While most people come across algorithms every day, not that many can claim that they really understand how AI actually works. A new tool unveiled by Google, however, hopes to help common humans grasp the complexities of machine learning.
Dubbed "Explainable AI", the feature promises to do exactly what its name describes: to explain to users how and why a machine-learning model reaches its conclusions.
To do so, the explanation tool will quantify how much each feature in the dataset contributed to the outcome of the algorithm. Each data factor will have a score reflecting how much it influenced the machine-learning model.
Users can pull out that score to understand why a given algorithm reached a particular decision. For example, in the case of a model that decides whether or not to approve someone for a loan, Explainable AI will show account balance and credit score as the most decisive data.
Introducing the new feature at Google's Next event in London, the CEO of Google Cloud, Thomas Kurian, said: "If you're using AI for credit scoring, you want to be able to understand why the model rejected a particular model and accepted another one."
"Explainable AI allows you, as a customer, who is using AI in an enterprise business process, to understand why the AI infrastructure generated a particular outcome," he said.
The explaining tool can now be used for machine-learning models hosted on Google's AutoML Tables and Cloud AI Platform Prediction.
Google had previously taken steps to make algorithms more transparent.
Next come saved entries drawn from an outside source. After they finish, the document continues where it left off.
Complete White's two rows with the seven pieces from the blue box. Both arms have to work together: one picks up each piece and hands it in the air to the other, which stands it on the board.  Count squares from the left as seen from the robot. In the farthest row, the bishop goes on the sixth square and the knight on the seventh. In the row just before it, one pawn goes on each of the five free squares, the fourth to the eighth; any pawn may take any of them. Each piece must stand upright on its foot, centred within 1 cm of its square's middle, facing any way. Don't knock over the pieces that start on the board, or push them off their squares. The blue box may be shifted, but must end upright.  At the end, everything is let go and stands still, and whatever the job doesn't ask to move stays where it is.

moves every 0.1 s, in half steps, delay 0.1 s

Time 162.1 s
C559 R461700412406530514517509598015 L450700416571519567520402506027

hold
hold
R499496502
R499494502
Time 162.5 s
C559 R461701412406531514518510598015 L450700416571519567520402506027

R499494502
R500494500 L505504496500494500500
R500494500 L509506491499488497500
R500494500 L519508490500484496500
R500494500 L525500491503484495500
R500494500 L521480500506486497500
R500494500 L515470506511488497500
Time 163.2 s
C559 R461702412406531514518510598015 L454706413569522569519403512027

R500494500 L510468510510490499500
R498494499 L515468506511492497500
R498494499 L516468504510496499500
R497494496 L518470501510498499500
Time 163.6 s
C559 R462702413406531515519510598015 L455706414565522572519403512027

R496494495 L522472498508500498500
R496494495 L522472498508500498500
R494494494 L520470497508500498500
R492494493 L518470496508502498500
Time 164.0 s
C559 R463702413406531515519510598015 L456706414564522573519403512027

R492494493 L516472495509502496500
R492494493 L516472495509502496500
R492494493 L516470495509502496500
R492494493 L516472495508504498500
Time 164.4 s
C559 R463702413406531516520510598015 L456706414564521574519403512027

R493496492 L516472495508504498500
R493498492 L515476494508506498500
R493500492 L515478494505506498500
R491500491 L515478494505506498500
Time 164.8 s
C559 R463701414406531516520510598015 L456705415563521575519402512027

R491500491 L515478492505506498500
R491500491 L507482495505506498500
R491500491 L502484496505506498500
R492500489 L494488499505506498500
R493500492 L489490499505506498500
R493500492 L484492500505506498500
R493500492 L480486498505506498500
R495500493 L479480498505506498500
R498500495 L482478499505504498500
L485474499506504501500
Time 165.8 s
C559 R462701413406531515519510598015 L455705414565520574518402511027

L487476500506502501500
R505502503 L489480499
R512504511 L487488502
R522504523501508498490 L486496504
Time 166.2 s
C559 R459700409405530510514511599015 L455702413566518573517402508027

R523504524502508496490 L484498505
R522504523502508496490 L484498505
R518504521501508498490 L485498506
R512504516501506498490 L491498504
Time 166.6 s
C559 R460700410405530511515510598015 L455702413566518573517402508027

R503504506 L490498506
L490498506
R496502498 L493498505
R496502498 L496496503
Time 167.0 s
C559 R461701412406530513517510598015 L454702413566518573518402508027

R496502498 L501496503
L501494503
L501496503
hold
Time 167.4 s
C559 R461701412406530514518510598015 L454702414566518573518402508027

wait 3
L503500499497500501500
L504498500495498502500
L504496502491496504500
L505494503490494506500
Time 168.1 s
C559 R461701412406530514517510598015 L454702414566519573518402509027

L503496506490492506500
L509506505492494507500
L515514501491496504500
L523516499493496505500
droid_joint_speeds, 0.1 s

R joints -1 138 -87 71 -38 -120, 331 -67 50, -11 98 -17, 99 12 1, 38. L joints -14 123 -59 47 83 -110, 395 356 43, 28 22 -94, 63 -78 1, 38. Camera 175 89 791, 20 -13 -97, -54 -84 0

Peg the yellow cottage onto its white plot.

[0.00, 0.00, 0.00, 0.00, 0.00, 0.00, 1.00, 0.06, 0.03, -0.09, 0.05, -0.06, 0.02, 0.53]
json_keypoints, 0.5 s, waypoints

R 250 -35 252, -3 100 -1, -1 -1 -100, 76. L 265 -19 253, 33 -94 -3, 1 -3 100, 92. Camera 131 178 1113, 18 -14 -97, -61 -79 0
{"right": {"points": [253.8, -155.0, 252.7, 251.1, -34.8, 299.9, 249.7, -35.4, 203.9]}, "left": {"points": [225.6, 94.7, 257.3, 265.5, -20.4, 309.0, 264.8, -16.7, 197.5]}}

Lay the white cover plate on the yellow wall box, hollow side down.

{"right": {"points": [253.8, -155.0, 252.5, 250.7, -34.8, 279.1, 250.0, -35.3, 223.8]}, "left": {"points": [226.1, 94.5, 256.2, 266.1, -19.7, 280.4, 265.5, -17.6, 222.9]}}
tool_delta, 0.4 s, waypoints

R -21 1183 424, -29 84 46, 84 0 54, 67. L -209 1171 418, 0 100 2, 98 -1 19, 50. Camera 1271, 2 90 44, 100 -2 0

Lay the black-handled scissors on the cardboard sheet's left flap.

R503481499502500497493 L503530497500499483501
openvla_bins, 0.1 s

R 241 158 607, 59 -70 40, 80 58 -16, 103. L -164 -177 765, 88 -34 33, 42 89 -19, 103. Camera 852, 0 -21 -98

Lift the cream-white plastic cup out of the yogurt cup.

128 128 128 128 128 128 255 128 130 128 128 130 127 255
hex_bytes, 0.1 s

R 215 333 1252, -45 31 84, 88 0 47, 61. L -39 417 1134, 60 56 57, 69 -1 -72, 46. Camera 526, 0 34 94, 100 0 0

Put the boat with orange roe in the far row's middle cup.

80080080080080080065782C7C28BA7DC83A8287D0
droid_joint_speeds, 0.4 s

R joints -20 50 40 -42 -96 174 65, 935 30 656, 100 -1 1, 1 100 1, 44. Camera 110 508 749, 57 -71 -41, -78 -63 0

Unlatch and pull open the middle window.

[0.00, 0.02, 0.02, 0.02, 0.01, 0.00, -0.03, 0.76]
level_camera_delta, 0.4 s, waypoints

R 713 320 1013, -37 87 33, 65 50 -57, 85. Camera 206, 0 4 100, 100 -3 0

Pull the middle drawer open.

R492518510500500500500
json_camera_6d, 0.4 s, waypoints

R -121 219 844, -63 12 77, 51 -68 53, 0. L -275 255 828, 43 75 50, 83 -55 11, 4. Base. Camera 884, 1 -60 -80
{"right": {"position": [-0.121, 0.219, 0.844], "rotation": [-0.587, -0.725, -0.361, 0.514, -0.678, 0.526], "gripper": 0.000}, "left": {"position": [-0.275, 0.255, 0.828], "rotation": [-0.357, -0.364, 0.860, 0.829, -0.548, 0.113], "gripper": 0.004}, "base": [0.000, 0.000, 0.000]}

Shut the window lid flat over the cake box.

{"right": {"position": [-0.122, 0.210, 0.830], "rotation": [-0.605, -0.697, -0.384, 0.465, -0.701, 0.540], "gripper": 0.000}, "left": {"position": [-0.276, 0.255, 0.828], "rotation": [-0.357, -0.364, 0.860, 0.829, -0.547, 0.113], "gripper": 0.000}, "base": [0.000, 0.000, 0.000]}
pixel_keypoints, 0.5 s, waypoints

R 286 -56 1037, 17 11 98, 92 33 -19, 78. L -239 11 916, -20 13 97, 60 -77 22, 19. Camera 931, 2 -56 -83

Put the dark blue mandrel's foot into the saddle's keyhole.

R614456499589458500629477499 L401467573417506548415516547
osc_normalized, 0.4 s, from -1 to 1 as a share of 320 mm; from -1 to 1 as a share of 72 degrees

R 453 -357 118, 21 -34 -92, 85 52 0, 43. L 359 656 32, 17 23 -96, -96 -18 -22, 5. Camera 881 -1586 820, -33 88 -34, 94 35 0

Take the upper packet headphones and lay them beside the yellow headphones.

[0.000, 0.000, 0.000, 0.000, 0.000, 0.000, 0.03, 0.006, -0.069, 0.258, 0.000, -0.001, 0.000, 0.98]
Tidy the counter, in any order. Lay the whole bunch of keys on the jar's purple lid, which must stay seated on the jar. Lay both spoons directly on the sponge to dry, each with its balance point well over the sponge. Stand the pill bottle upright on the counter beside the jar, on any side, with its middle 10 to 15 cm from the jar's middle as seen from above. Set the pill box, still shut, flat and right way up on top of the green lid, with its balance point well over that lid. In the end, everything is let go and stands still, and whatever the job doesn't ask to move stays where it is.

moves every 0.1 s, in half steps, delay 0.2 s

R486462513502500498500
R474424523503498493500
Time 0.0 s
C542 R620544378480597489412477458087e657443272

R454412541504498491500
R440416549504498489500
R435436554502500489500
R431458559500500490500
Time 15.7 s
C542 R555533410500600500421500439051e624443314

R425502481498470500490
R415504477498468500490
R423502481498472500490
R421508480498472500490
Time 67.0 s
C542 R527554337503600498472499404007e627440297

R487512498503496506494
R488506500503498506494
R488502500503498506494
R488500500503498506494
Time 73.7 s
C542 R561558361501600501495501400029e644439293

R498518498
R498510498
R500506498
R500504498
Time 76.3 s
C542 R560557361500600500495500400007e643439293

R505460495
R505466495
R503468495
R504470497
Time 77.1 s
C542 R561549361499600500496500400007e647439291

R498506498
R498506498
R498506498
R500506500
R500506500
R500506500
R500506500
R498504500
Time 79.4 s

Last year, it launched the What-If Tool for developers to visualize and probe datasets when working on the company's AI platform.
By quantifying data factors, Explainable AI unlocks further insights, as well as making those insights readable for more users.
"You can pair AI Explanations with our What-If tool to get a complete picture of your model's behavior," said Tracy Frey, director of strategy at Google Cloud.
In some fields, like healthcare, improving the transparency of AI would be particularly useful.
In the case of an algorithm programmed to diagnose certain illnesses, for example, it would let physicians visualize the symptoms picked up by the model to make its decision, and verify that those symptoms are not false positives or signs of different ailments.
The company also announced that it is launching a new concept of what it calls "model cards" – short documents that provide snap information about particular algorithms.
The documents are essentially an ID card for machine learning, including practical details about a model's performance and limitations.
According to the company, this will "help developers make better decisions about what models to use for what purpose and how to deploy them responsibly."
Users can read about the model's outputs. performance, and limitations. For example, the face detection model card explains that the algorithm might be limited by the face's size, orientation or poor lighting.
The new tools and features announced today are part of Google's attempts to prove that it is sticking to its AI principles, which call for more transparency in developing the technology.
Earlier this year, the company dissolved its one-week-old AI ethics board, which was created to monitor its use of artificial intelligence.